1- Il Testamento di Francesco d’Assisi e la Regola Bollata: una necessaria premessa

Francesco d’Assisi scrisse personalmente o dettò, come in parte abbiamo già affermato anche nei precedenti articoli incentrati sul suo Testamento, numerosi testi: questo era noto già a Tommaso da Celano poiché, come possiamo vedere all’interno della Vita prima, si ricorda esplicitamente il Testamento e le lettere che l’Assisiate aveva scritto a Ugolino d’Ostia, cardinale di Ostia. Inoltre, Tommaso da Celano dimostra di conoscere altri, citandone frasi o ricalcandone temi e parole. Troviamo, inoltre, menzione dei suoi scritti nelle leggende successive e nelle Cronache dell’Ordine: qui si menzionano anche scritti che, al giorno d’oggi, sono andati perduti.
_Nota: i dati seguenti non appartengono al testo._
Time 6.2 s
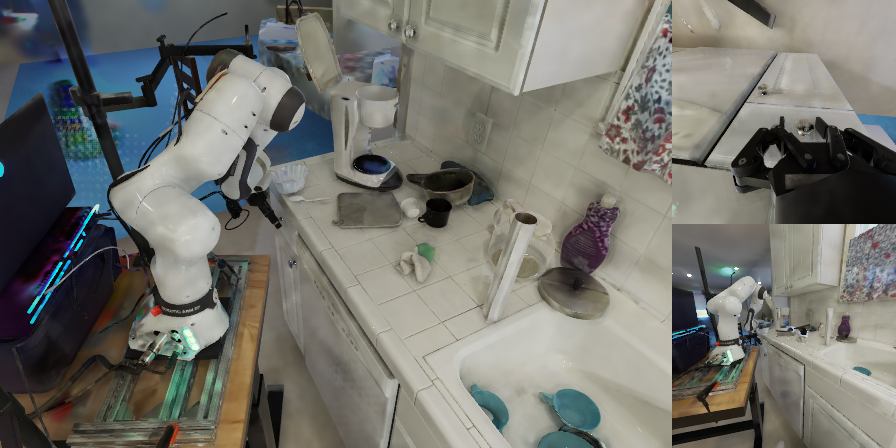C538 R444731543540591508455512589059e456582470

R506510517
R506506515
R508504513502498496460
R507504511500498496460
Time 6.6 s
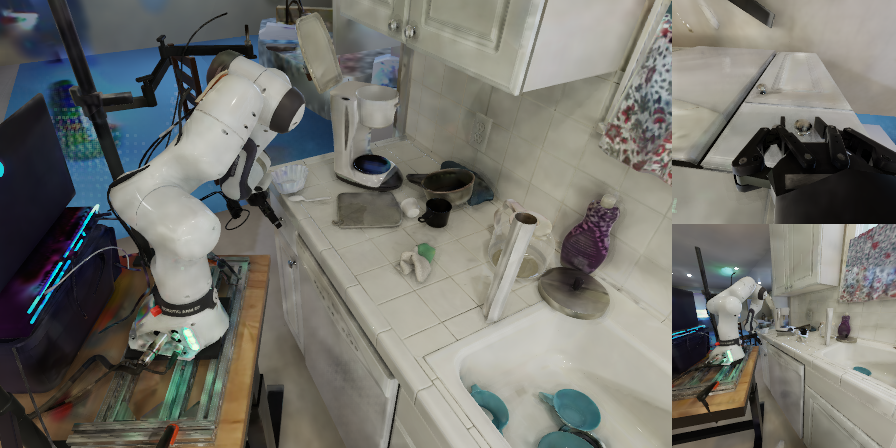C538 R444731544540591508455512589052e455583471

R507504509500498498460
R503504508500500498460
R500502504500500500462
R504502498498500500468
Tali perdite se corrispondono a un’organizzazione ancora molto precaria ed approssimativa dell’Ordine e al carattere stesso di tali scritture “non dotate di valore giuridico e realizzate su un supporto materiale elementare, perciò deperibili”, segnalano anche che solo in un secondo tempo, ben avanti nel Duecento direi, si pensò di raccogliere più o meno sistematicamente gli scritti di Francesco: questo sembra confermato dal fatto che in nessuna delle grandi collezioni del XIII e XIV secolo è contenuta la serie completa che sono giunti sino a noi e che, in alcuni casi, siano stati conservati grazie ad un unico testimone.
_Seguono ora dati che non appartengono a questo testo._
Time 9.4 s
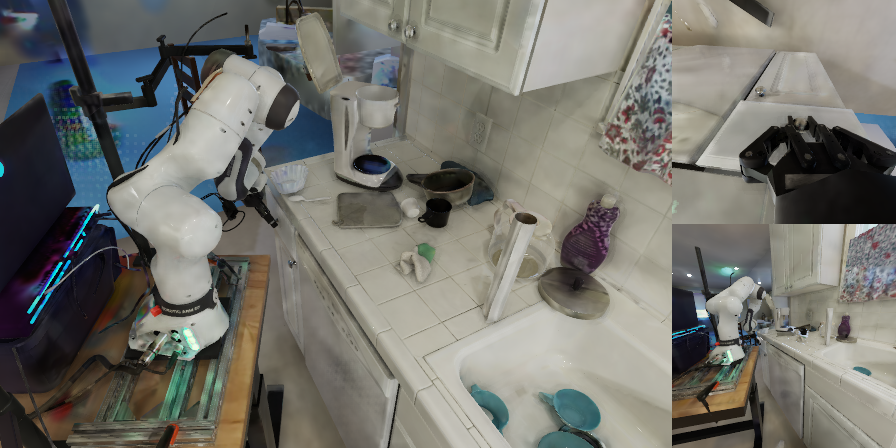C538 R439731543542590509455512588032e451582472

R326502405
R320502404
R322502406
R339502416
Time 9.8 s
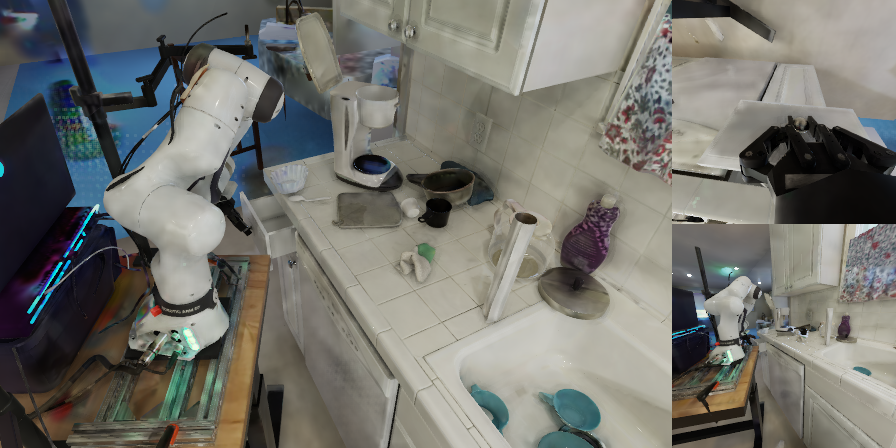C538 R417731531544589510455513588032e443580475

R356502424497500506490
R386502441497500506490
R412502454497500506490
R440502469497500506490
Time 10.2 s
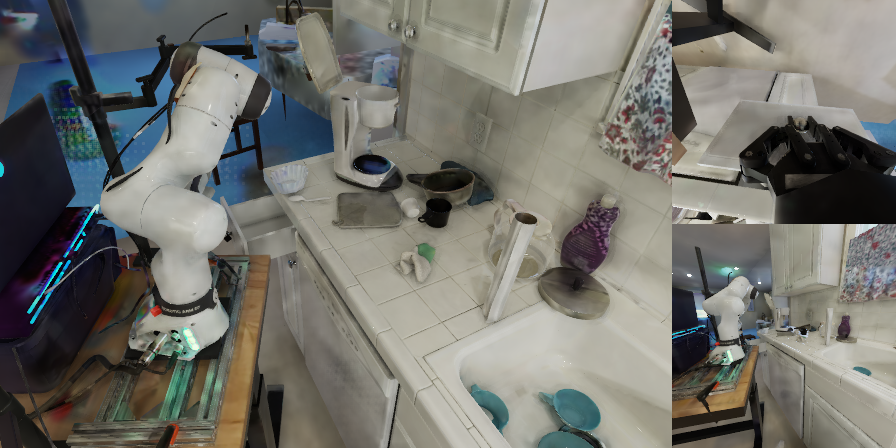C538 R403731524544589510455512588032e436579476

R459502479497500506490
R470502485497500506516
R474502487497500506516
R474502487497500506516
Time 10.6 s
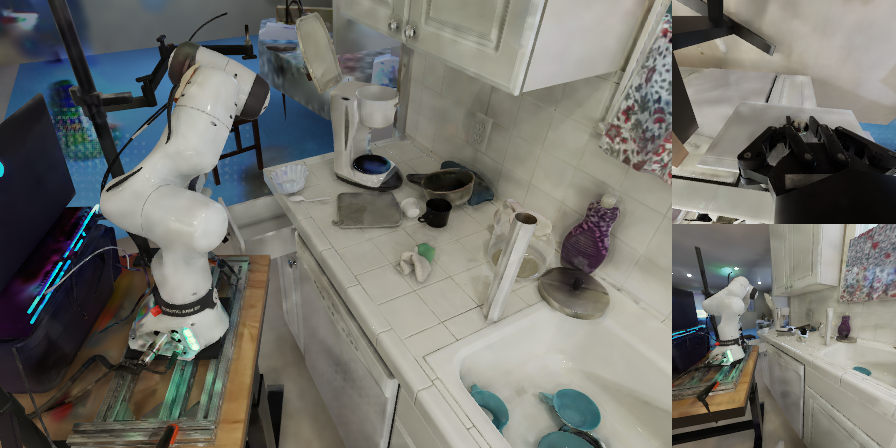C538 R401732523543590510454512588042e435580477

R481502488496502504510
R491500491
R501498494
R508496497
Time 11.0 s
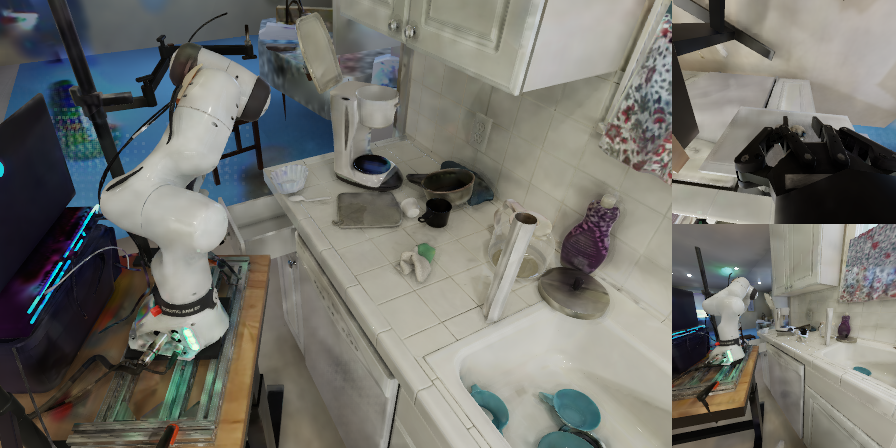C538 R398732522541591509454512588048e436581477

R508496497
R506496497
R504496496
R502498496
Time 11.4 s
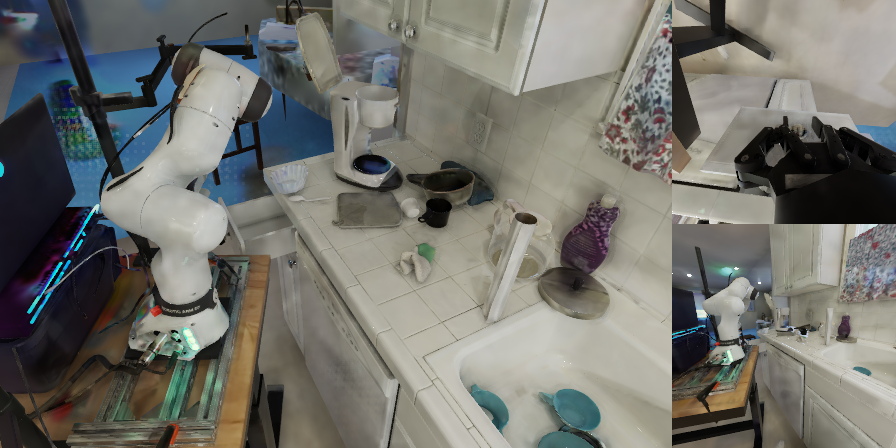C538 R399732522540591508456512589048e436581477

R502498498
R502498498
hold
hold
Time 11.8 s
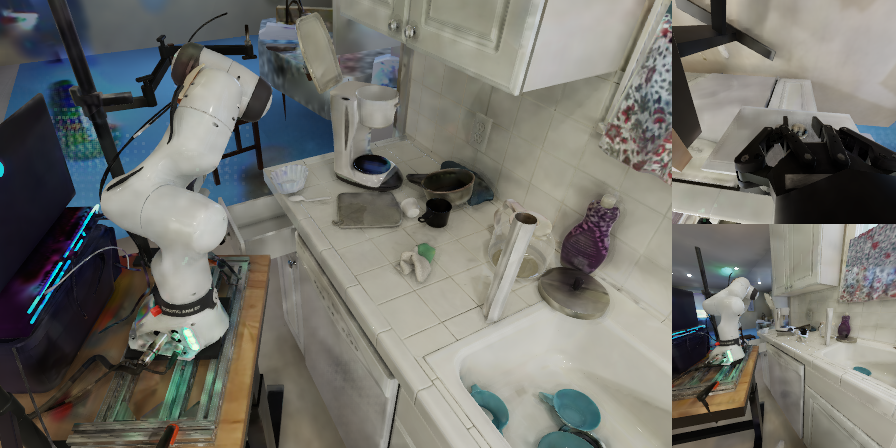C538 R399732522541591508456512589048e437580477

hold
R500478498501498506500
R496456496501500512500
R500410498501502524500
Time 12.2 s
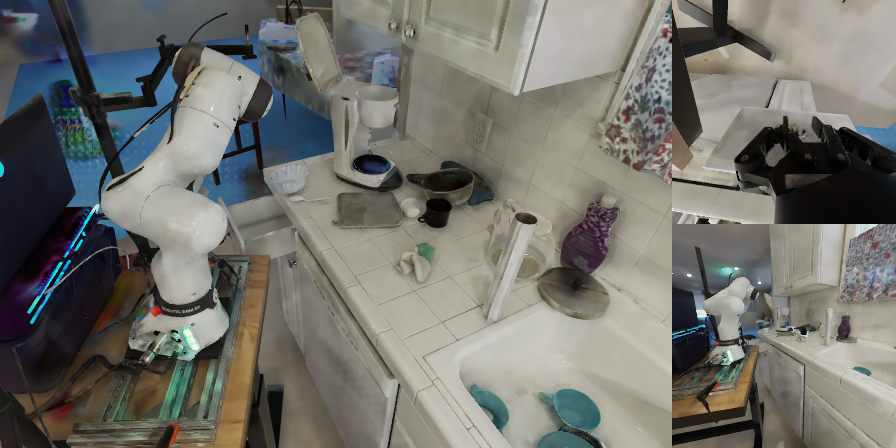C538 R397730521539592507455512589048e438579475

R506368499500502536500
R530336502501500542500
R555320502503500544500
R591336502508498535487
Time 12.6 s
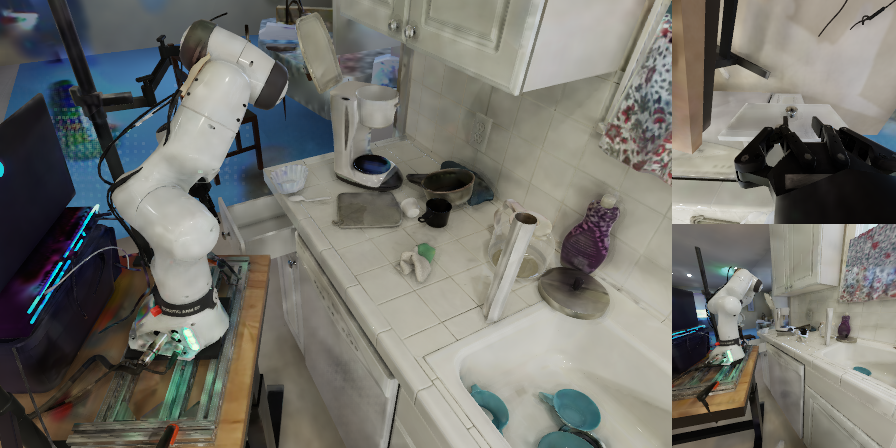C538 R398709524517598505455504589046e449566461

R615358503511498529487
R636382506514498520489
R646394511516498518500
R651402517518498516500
Tralasciando il complesso processo redazionale degli scritti di Francesco d’Assisi (di cui faremo riferimento in un successivo articolo), ci soffermeremo, in primo luogo, sul rapporto esistente tra il suo Testamento e la Regola bollata, prendendo in considerazione anche di come la Regola bollata fosse stata preceduta da un altro testo che non aveva ottennuto il necessario consenso (di Roma o del gruppo più autorevole dei Frati Minori o da entrambe le parti). Dovremo perciò ricordare come la Regola bollata (approvazione di papa Onorio III con la Solet annuere del 29 novembre 1223), frutto del lavoro di équipe (come dimostrato da analisi interna e testimonianze esterne), rappresenti un rifacimento della prima versione. Francesco, diversamente da quanto affermato dalla tradizione zelante (che confinavano gli interventi di Onorio III e dei ministri su singoli punti del testo), si è avvalso, come verrà ricordato in seguito anche da papa Gregorio IX nella Quo Elongati, della collaborazione di “viri religiosi et periti”.
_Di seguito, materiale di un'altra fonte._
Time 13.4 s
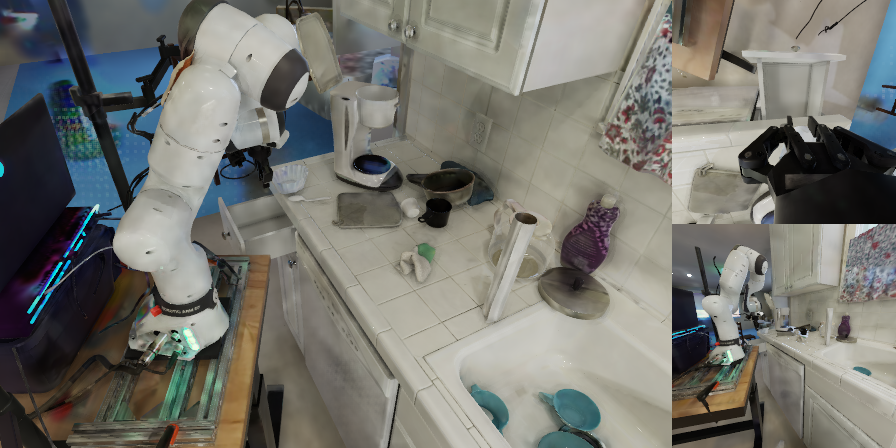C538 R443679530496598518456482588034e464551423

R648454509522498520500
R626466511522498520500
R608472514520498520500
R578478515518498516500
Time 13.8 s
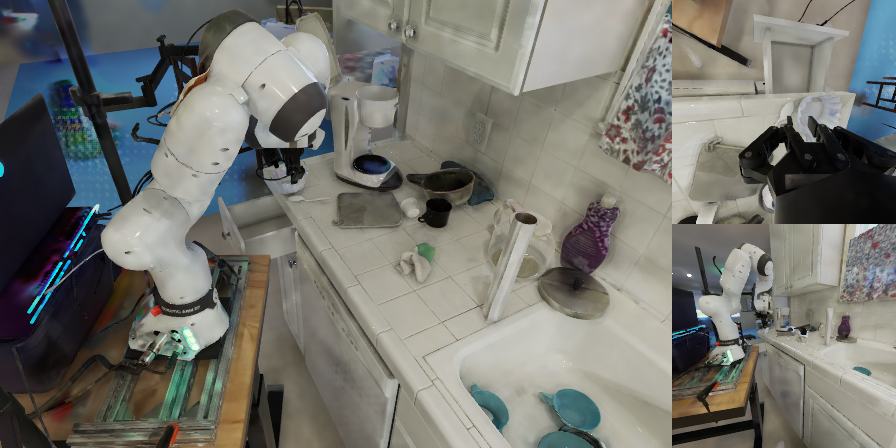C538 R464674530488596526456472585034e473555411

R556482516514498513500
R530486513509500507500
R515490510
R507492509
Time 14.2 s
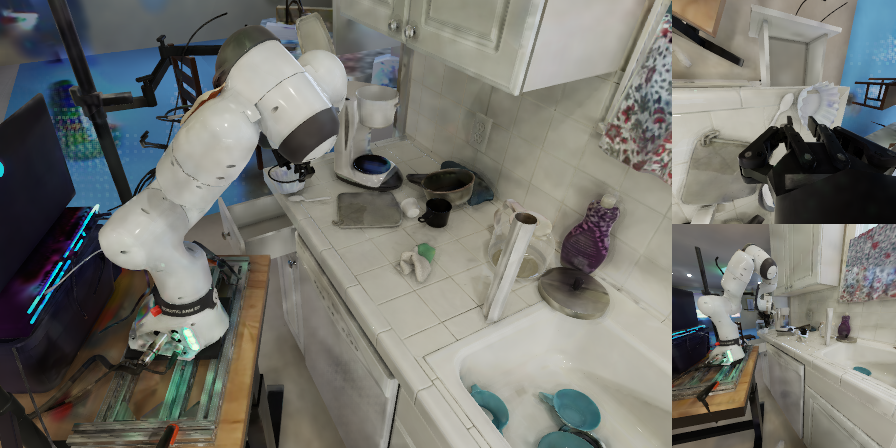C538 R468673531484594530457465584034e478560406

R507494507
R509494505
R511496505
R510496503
Così facendo, potremo comprendere come il Testamento di Francesco d’Assisi sia da leggere, come affermato all’interno dello stesso testo, come un’integrazione della Regola bollata: egli era consapevoli dei limiti ed ambiguità rispetto alla “novitas” del suo proposito originale. Nonostante tutto, La voce di Francesco d’Assisi emerge chiaramente all’interno della Regola bollata (sono ben nove le volte sui 12 capitoli in cui possiamo riscontrare l’uso della prima persona singolare) per ribadire quelli aspetti ed atteggiamenti che egli considerava importanti per poter realizzare la “vita evangelii” (non giudicare gli altri; evitare i litigi e i contrasti; mai accettare denaro né direttamente né tramite intermediari; seguire il Signore in povertà e umiltà amandosi e aiutandosi reciprocamente; evitare rapporti sospetti con le donne; esser sempre soggetti alla Chiesa di Roma). In questo modo, potremo comprendere anche come, se la Regola bollata è essenziale per ricostruire il dinamismo interiore e l’articolarsi istituzionale e sociale della fraternità nel primo decennio, il Testamento esprime, nella prima parte, l’autoconsapevolezza e la percezione soggettiva che Francesco aveva del suo percorso religioso e delle sue tappe fondanti, selezionando quelli esempi che gli permettono di riproporre in tutta la sua pienezza e radicalità l’esperienza di Cristo nella storia secondo quanto lui aveva percepito gradualmente. In quest’ottica, il ricordo della grazie e della misericordia di Dio (presente all’inizio del testo) viene indicata da Francesco come fondamento della sua scelta di campo ortodossa e della sua piena sottomissione alla Chiesa cattolica di Roma.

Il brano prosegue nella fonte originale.